L'amministratore di società e legale rappresentante può proporre querela senza specifico mandato da parte dell'assemblea dei soci. Cassazione penale Sentenza n. 3794/2017

Sul potere di proporre querela da parte del legale rappresentante di società

L'amministratore di società e legale rappresentante può proporre querela senza specifico mandato da parte dell'assemblea dei soci. E' quanto stabilito dalla Corte di Cassazione penale, sez. VI, con Sentenza n° 3794 del 25 gennaio 2017. E' pacifico che la proposizione di una querela rappresenta un atto di straordinaria amministrazione.

Sulla base di tale presupposto la corte del merito aveva ritenuto che il soggetto che aveva conferito la procura avrebbe dovuto indicare "la fonte dei poteri che lo autorizzavano a nominare altro procuratore speciale cui rimettere il potere inerente al proprio ruolo organico".

La non è dello stesso parere.

Secondo la S.C. è principio consolidato quello secondo cui "l'esercizio del diritto di querela, in mancanza di uno specifico divieto statutario o assembleare, rientra fra i compiti del rappresentante legale di una società di capitali e, pur trattandosi di un atto di straordinaria amministrazione, non richiede il conferimento di un apposito mandato".

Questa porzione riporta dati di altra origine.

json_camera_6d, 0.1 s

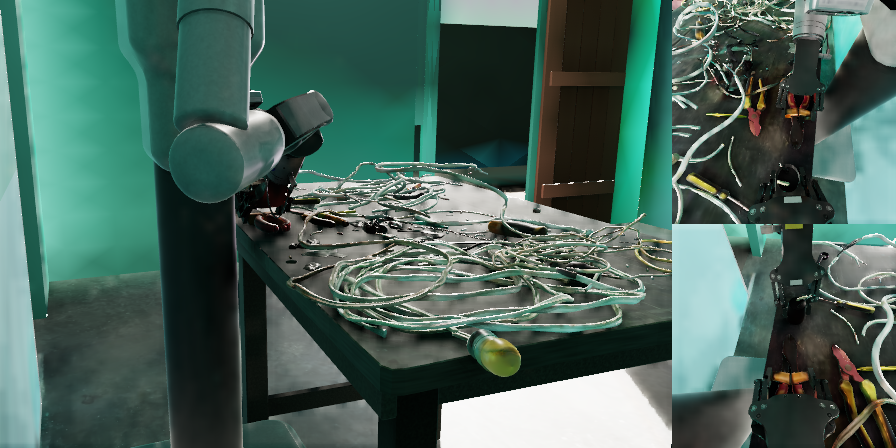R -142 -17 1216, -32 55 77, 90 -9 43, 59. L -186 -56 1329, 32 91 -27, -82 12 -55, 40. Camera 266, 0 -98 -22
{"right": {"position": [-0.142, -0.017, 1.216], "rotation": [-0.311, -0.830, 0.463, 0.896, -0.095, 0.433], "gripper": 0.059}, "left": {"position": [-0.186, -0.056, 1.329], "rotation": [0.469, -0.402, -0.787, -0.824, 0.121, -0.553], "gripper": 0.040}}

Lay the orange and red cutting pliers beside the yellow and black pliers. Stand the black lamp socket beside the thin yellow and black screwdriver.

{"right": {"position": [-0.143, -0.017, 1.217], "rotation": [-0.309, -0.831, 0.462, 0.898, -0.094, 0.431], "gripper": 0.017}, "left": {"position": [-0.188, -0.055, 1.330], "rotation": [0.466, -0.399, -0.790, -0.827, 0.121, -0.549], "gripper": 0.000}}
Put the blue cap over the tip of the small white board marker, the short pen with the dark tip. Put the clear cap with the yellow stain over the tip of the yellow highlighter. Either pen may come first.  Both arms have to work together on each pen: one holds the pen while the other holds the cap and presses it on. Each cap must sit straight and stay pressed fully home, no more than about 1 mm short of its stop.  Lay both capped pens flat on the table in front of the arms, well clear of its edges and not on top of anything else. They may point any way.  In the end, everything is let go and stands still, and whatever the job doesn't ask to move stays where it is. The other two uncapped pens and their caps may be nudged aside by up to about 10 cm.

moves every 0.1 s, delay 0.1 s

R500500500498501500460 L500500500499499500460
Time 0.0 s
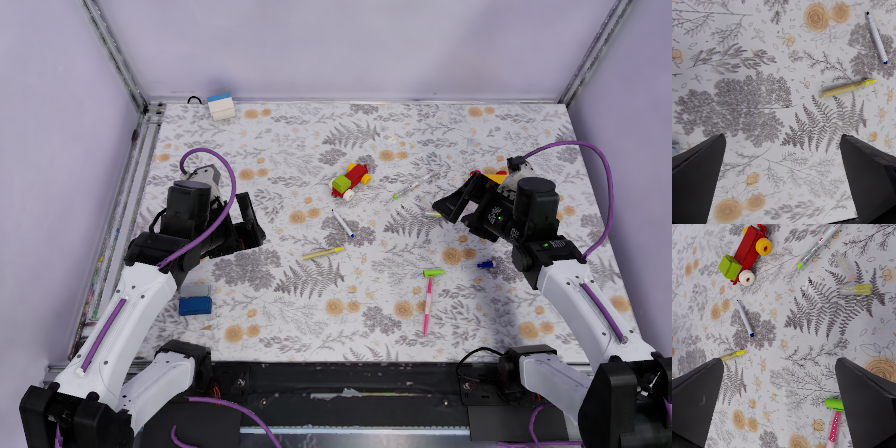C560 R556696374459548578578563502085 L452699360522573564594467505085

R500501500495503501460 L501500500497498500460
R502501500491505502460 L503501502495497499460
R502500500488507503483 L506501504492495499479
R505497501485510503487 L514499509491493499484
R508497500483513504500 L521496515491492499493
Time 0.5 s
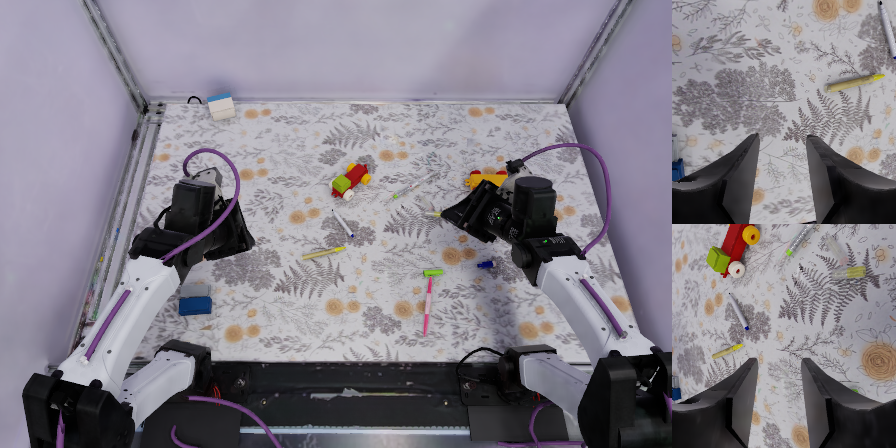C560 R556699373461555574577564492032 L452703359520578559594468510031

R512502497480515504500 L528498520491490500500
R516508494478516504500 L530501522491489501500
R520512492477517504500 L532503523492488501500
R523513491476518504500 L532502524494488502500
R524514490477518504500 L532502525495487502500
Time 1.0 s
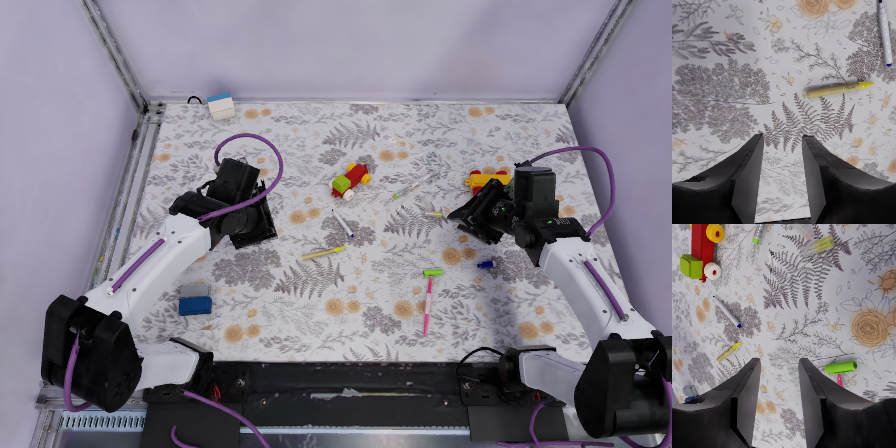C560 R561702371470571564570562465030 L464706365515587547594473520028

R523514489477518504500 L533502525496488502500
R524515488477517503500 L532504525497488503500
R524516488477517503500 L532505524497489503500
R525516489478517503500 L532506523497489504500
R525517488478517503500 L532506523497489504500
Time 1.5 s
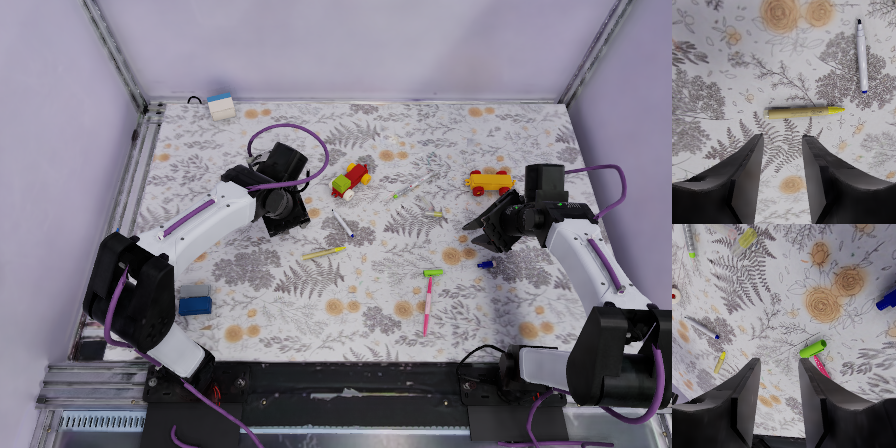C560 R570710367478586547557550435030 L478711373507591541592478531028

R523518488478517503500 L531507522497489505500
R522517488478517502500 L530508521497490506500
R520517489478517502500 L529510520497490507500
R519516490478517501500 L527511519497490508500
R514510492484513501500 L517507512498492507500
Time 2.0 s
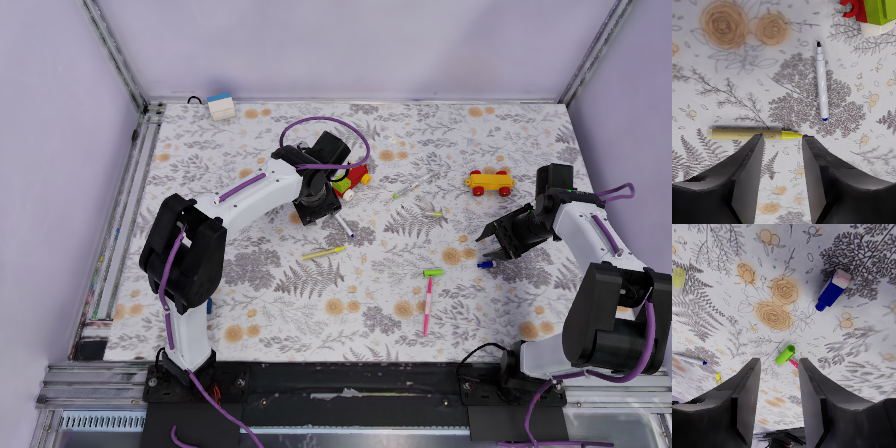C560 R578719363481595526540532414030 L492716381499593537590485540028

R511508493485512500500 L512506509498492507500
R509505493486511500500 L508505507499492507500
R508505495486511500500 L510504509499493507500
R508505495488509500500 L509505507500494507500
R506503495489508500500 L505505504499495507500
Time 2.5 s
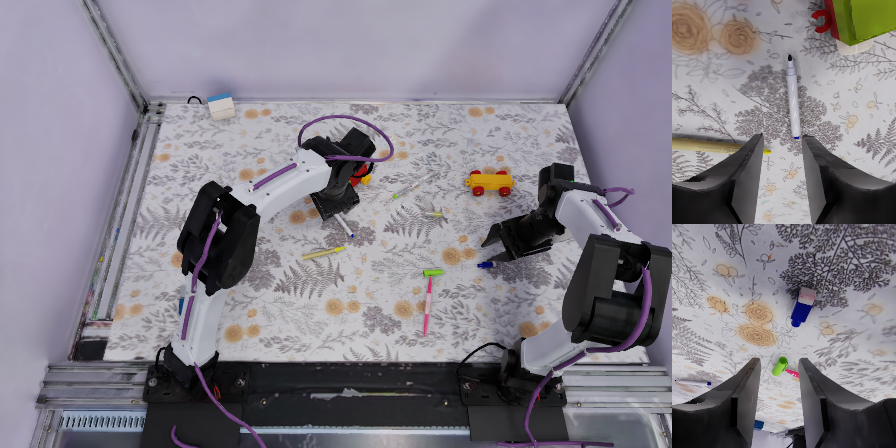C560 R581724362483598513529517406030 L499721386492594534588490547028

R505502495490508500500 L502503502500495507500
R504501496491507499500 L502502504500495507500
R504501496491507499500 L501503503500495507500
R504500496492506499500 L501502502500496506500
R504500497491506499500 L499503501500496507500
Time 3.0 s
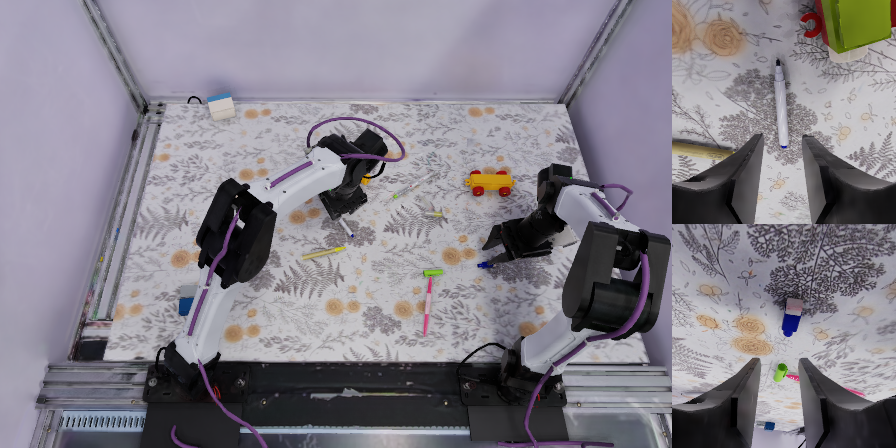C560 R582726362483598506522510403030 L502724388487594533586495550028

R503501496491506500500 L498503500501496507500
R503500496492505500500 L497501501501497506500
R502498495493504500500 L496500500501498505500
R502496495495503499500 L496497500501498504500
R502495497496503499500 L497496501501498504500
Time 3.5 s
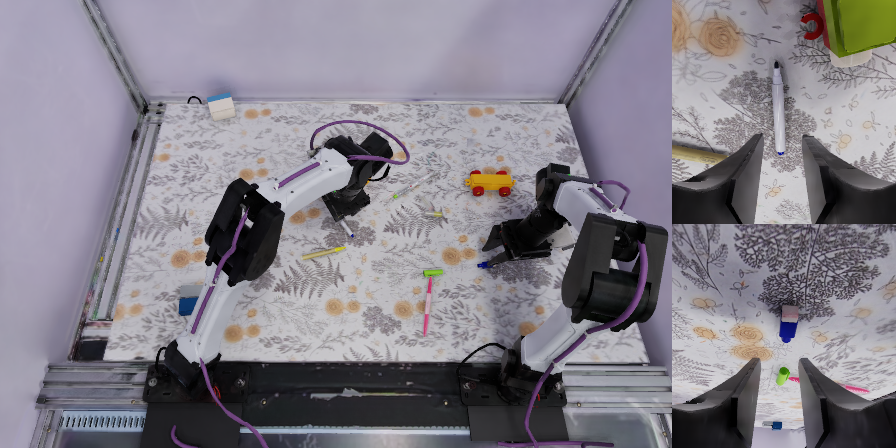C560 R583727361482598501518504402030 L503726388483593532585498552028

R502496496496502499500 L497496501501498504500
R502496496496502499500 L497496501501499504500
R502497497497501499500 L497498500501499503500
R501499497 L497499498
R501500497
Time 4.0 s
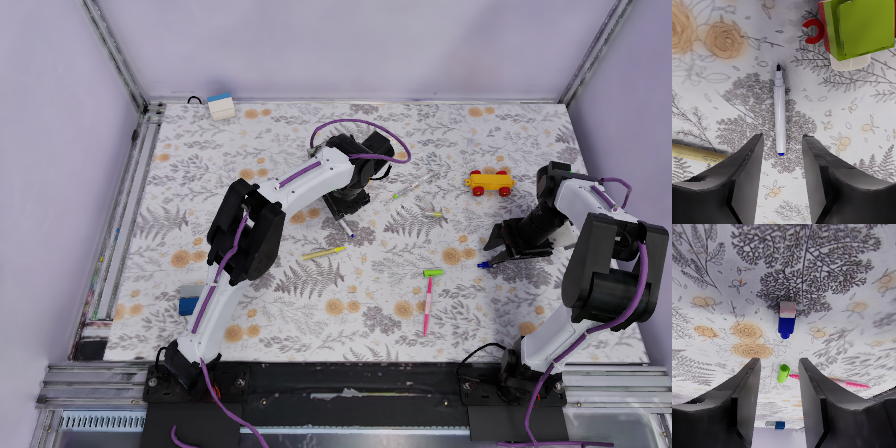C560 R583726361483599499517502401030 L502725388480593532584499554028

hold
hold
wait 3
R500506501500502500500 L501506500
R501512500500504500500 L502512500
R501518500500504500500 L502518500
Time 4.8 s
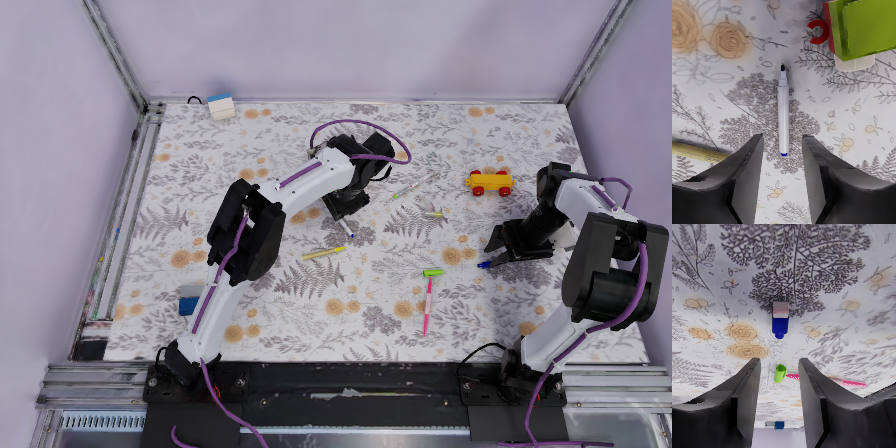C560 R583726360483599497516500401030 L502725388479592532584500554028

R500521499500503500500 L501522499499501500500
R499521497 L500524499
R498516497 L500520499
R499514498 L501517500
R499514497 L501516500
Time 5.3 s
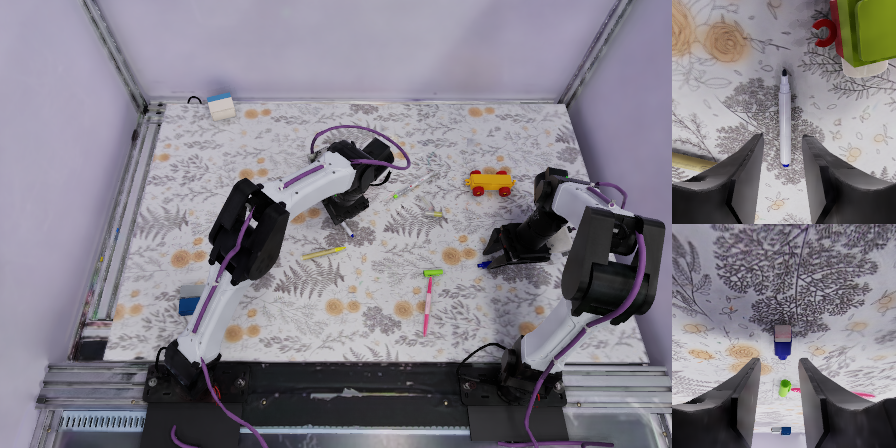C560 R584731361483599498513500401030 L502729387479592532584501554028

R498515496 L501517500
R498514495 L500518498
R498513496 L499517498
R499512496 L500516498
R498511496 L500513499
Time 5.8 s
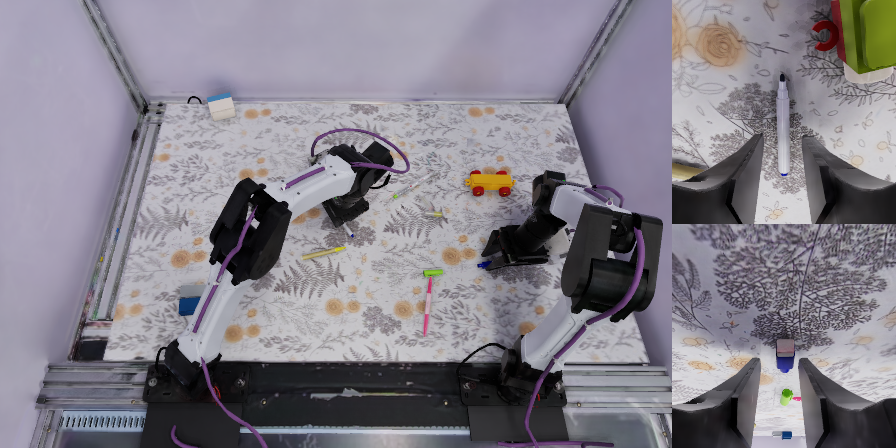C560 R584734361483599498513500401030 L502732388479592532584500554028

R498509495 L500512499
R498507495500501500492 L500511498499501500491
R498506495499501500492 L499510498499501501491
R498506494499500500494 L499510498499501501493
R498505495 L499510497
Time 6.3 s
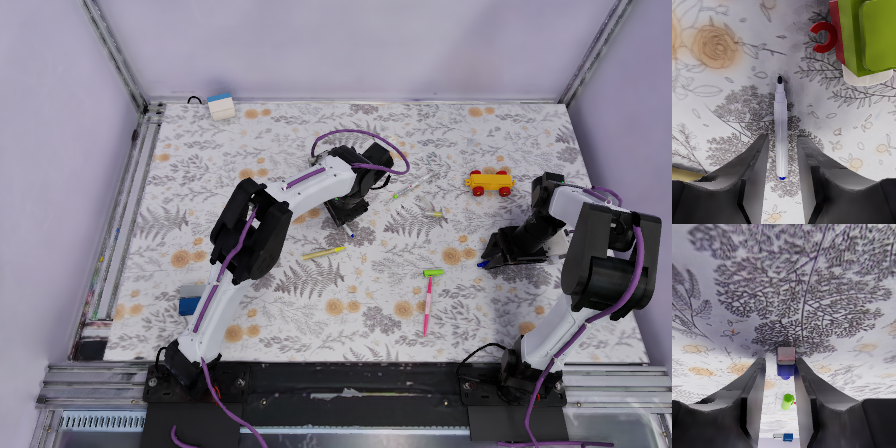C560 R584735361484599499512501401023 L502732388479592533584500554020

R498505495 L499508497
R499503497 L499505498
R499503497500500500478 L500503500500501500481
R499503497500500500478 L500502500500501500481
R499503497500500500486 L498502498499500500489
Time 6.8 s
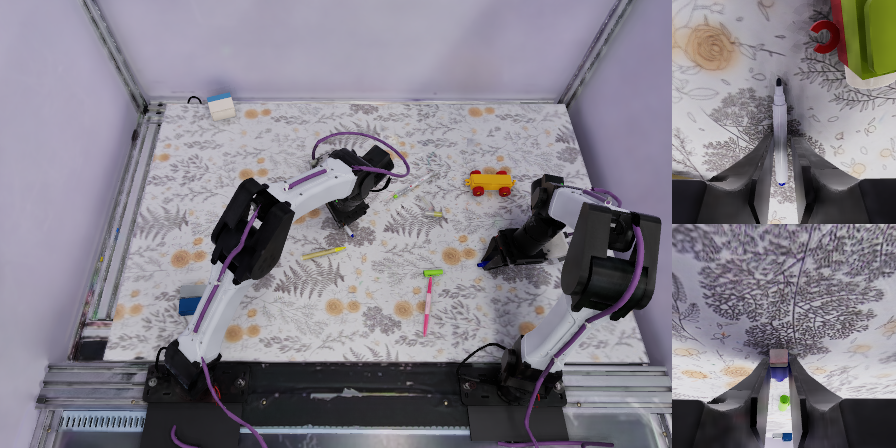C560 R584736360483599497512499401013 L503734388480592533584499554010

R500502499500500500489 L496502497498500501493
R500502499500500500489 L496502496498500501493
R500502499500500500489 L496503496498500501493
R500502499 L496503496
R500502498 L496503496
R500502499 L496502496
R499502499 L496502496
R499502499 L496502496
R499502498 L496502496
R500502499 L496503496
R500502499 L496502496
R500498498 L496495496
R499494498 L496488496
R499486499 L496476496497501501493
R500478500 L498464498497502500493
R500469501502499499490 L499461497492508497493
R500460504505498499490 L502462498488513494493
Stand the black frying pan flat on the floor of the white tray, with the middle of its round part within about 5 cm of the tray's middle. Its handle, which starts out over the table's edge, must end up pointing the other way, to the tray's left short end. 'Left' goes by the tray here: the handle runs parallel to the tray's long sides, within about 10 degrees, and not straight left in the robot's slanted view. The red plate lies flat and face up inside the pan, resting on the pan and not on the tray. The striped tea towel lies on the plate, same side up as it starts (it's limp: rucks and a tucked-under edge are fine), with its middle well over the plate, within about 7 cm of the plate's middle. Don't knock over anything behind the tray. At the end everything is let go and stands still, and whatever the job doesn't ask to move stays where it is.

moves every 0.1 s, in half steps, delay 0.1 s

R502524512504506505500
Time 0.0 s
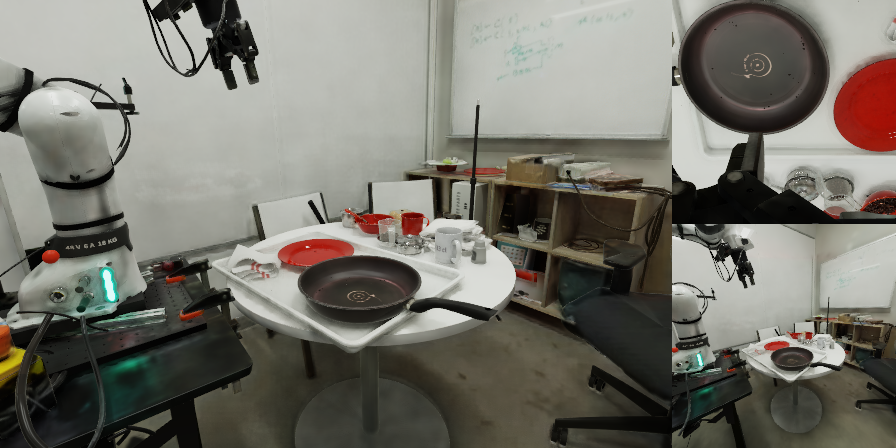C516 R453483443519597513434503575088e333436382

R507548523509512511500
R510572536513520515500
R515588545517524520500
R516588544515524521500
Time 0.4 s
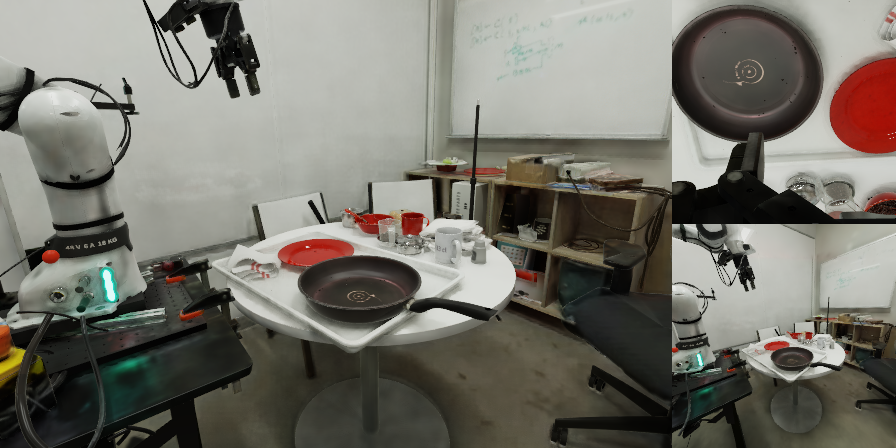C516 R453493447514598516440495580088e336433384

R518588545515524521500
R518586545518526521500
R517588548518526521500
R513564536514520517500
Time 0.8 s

La contestazione tuttavia riguardava specificatamente l'invalidità della querela per non avere indicato in atto la fonte dei propri poteri visto che, nel caso di specie, il legale rappresentante aveva nominato altro procuratore speciale.

Secondo la Corte di Cassazione, tuttavia, "l'omessa indicazione, nella querela proposta dal legale rappresentante della persona giuridica, della fonte dei poteri di rappresentanza non ne determina la nullità, ma, nel caso in cui l'effettiva titolarità di tale potere da parte del querelante venga formalmente contestata, impone al giudice di procedere alla verifica in concreto della sua sussistenza".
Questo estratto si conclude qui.